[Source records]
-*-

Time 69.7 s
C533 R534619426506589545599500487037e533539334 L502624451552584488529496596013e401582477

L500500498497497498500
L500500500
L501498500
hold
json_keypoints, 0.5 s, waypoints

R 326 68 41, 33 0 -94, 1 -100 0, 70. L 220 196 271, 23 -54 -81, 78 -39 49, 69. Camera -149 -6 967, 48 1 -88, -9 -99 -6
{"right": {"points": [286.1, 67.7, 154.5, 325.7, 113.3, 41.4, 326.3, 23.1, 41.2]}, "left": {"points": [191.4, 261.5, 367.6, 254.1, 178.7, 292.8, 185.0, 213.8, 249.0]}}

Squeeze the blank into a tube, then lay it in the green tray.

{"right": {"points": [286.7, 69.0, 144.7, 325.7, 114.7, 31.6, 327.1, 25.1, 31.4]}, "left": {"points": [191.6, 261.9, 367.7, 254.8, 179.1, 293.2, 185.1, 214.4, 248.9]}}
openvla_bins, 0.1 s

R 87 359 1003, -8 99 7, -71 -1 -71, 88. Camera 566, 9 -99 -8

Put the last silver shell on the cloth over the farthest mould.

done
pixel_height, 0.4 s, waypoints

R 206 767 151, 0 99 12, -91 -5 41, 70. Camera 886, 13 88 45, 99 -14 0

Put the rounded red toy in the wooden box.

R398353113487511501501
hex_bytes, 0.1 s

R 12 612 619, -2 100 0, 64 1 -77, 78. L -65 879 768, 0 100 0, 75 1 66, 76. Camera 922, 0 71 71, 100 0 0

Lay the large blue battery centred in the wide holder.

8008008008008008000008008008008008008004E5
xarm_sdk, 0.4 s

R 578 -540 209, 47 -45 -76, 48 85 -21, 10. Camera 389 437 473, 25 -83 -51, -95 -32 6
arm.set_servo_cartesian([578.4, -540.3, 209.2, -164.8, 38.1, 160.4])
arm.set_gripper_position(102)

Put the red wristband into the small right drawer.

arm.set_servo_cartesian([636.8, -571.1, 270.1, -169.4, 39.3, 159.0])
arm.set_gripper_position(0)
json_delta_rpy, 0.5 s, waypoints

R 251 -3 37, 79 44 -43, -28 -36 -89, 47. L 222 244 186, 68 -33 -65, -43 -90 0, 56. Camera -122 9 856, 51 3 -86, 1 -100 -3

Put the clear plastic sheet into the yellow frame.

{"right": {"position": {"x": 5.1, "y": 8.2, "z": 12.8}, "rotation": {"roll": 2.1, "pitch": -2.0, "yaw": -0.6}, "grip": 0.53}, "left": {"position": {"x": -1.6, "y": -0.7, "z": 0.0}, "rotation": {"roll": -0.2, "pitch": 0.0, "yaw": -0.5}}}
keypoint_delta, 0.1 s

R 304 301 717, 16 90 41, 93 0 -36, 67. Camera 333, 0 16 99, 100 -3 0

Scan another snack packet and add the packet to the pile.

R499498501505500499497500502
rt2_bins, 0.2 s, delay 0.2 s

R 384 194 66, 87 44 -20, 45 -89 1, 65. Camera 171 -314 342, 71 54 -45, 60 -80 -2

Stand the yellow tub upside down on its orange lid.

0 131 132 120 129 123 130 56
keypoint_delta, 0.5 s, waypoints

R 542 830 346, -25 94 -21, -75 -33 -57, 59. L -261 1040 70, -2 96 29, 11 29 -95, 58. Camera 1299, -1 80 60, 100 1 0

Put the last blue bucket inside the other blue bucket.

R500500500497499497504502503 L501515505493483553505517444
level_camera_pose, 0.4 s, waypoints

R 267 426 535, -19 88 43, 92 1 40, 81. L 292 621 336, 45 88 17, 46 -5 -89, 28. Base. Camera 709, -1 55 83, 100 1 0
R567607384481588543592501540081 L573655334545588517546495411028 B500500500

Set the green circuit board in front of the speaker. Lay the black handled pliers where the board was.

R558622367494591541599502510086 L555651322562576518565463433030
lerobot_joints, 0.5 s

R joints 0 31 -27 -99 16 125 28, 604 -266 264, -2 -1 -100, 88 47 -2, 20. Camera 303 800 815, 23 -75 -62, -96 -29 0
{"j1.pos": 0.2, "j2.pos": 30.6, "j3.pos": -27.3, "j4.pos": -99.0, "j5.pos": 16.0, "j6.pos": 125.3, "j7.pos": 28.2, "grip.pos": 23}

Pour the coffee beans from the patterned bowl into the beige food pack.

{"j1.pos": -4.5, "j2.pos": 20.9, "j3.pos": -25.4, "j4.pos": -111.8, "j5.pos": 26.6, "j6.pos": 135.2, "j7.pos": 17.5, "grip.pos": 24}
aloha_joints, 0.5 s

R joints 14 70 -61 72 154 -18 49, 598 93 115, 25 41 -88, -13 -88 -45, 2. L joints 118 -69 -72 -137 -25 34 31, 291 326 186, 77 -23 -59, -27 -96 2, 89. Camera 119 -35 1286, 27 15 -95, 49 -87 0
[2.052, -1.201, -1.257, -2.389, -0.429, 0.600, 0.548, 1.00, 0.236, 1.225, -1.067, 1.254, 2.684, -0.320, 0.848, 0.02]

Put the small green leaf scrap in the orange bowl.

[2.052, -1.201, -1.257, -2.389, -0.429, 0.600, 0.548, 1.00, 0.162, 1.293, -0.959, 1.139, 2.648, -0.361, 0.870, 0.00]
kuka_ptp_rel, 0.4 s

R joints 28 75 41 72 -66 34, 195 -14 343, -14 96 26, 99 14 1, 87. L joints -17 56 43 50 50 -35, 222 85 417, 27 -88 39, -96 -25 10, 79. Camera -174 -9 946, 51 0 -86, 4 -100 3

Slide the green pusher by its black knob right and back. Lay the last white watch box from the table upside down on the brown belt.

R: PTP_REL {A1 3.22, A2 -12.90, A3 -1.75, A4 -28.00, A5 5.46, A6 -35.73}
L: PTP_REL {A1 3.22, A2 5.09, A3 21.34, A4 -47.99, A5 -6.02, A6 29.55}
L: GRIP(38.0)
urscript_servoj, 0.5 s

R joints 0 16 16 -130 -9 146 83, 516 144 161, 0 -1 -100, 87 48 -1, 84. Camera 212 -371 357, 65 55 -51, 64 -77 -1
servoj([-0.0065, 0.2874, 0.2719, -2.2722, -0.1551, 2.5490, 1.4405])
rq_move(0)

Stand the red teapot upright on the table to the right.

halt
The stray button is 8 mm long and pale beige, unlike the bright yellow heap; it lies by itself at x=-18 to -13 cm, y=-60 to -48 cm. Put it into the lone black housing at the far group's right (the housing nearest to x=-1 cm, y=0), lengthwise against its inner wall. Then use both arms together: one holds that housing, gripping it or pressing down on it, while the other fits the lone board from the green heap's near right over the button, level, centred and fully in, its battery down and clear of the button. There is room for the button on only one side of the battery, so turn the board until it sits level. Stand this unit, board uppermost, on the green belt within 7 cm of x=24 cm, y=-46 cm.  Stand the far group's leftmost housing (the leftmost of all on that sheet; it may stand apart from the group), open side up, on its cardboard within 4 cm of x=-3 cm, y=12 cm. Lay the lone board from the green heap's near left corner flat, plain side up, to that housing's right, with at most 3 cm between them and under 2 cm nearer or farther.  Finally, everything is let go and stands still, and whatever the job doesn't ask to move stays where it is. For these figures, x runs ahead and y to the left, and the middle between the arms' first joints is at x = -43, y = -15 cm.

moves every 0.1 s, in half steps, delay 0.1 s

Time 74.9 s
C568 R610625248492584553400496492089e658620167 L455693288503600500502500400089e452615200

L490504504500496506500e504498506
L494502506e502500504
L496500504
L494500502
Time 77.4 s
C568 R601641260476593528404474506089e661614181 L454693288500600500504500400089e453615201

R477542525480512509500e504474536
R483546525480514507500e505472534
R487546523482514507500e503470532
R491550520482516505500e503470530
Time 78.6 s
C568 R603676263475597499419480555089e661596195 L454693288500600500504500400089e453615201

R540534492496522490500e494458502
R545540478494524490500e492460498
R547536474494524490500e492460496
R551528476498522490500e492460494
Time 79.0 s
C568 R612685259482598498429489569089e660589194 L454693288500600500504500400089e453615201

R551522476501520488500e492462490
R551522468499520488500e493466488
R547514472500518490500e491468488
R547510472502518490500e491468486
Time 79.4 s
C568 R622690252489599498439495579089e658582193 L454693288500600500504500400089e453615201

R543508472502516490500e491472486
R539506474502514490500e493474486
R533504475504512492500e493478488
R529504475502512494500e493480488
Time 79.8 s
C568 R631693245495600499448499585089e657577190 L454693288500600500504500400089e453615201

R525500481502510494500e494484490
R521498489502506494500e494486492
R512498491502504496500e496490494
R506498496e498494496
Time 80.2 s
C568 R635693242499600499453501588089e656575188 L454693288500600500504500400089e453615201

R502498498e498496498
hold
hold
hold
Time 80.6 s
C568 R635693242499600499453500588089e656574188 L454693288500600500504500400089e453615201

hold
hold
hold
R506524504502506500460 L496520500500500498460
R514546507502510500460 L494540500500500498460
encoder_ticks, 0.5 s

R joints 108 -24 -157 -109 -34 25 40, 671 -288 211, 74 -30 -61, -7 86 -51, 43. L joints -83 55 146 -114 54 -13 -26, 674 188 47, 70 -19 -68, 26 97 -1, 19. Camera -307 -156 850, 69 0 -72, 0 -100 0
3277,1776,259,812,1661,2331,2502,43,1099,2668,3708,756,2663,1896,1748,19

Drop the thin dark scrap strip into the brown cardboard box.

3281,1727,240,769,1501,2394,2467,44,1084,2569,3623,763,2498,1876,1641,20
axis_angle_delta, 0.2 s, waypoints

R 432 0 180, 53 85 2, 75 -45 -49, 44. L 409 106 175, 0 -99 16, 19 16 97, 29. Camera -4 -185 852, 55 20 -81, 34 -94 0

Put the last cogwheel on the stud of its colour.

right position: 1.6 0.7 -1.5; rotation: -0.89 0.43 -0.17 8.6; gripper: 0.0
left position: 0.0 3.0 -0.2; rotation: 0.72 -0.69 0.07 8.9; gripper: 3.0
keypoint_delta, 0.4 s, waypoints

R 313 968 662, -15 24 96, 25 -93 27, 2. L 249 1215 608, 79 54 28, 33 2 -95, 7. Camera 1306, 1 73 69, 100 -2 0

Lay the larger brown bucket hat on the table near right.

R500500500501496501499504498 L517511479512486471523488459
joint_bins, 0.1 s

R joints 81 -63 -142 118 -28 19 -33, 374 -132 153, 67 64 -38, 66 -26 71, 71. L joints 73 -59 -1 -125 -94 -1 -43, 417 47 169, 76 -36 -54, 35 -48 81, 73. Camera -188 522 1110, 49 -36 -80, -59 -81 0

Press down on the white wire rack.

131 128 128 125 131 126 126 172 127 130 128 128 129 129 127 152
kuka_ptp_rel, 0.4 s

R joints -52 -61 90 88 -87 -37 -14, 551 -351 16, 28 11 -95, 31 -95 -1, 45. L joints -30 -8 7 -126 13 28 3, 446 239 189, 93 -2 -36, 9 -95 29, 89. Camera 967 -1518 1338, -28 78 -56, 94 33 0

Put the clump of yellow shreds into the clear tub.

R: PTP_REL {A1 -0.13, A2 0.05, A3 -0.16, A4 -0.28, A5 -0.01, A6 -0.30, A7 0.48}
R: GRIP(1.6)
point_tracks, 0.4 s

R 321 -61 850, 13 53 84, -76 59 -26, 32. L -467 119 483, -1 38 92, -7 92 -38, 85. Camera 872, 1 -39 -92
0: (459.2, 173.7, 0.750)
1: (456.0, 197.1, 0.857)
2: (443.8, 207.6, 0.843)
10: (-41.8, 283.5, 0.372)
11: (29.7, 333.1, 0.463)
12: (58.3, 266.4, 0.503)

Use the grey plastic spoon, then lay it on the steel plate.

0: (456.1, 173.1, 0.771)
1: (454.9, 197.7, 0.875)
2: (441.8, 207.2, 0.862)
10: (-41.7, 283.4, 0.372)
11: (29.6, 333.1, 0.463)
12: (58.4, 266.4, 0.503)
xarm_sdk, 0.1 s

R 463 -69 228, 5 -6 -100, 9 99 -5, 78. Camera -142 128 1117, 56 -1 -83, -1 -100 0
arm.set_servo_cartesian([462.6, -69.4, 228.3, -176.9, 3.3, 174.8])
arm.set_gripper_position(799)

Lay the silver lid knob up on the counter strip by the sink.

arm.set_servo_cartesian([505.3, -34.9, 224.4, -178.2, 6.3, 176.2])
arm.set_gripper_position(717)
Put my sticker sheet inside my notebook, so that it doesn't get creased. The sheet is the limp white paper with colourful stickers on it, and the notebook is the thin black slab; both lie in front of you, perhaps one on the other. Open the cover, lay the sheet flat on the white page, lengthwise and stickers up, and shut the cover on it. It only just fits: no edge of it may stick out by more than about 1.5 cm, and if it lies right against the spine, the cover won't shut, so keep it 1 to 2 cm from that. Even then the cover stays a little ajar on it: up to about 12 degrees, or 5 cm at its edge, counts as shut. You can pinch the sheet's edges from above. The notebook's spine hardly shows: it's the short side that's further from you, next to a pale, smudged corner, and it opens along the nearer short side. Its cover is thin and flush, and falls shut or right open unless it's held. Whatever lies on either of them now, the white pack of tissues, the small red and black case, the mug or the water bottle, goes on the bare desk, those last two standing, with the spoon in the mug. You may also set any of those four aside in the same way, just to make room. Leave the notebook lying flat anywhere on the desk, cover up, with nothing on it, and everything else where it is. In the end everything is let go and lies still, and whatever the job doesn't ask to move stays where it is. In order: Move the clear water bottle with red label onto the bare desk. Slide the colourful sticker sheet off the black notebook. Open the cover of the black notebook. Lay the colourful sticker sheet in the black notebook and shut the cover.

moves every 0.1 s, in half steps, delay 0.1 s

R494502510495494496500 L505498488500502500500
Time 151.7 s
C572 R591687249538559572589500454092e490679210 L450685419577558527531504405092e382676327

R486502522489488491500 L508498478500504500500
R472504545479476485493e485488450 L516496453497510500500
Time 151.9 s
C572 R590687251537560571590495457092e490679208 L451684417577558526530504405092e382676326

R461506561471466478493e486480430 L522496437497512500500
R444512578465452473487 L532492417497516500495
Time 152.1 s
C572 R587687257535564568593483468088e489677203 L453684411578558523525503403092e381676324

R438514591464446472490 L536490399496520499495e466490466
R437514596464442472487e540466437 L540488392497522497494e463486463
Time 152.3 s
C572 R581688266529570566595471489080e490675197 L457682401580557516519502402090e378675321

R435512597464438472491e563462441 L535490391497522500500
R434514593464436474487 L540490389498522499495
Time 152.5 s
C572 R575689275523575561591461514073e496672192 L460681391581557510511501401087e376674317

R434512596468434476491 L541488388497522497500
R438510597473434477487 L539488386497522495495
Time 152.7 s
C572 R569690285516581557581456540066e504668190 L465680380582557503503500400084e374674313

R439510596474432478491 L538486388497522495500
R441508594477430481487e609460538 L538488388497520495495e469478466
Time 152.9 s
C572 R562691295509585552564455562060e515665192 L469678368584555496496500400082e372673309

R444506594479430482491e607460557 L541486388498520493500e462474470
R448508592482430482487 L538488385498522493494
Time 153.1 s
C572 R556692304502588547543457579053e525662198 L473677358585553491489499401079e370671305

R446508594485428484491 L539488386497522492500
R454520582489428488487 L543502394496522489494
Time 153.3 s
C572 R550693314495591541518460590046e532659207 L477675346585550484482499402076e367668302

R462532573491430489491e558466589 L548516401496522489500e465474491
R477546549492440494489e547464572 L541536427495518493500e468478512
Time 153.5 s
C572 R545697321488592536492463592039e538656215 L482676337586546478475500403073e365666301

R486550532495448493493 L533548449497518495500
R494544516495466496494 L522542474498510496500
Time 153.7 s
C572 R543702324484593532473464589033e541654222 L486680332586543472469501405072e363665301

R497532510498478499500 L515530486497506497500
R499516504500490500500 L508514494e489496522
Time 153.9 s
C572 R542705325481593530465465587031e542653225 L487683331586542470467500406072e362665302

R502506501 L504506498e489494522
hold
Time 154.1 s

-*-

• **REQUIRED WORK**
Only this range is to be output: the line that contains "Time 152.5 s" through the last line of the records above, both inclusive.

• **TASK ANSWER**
Time 152.5 s
C572 R575689275523575561591461514073e496672192 L460681391581557510511501401087e376674317

R434512596468434476491 L541488388497522497500
R438510597473434477487 L539488386497522495495
Time 152.7 s
C572 R569690285516581557581456540066e504668190 L465680380582557503503500400084e374674313

R439510596474432478491 L538486388497522495500
R441508594477430481487e609460538 L538488388497520495495e469478466
Time 152.9 s
C572 R562691295509585552564455562060e515665192 L469678368584555496496500400082e372673309

R444506594479430482491e607460557 L541486388498520493500e462474470
R448508592482430482487 L538488385498522493494
Time 153.1 s
C572 R556692304502588547543457579053e525662198 L473677358585553491489499401079e370671305

R446508594485428484491 L539488386497522492500
R454520582489428488487 L543502394496522489494
Time 153.3 s
C572 R550693314495591541518460590046e532659207 L477675346585550484482499402076e367668302

R462532573491430489491e558466589 L548516401496522489500e465474491
R477546549492440494489e547464572 L541536427495518493500e468478512
Time 153.5 s
C572 R545697321488592536492463592039e538656215 L482676337586546478475500403073e365666301

R486550532495448493493 L533548449497518495500
R494544516495466496494 L522542474498510496500
Time 153.7 s
C572 R543702324484593532473464589033e541654222 L486680332586543472469501405072e363665301

R497532510498478499500 L515530486497506497500
R499516504500490500500 L508514494e489496522
Time 153.9 s
C572 R542705325481593530465465587031e542653225 L487683331586542470467500406072e362665302

R502506501 L504506498e489494522
hold
Time 154.1 s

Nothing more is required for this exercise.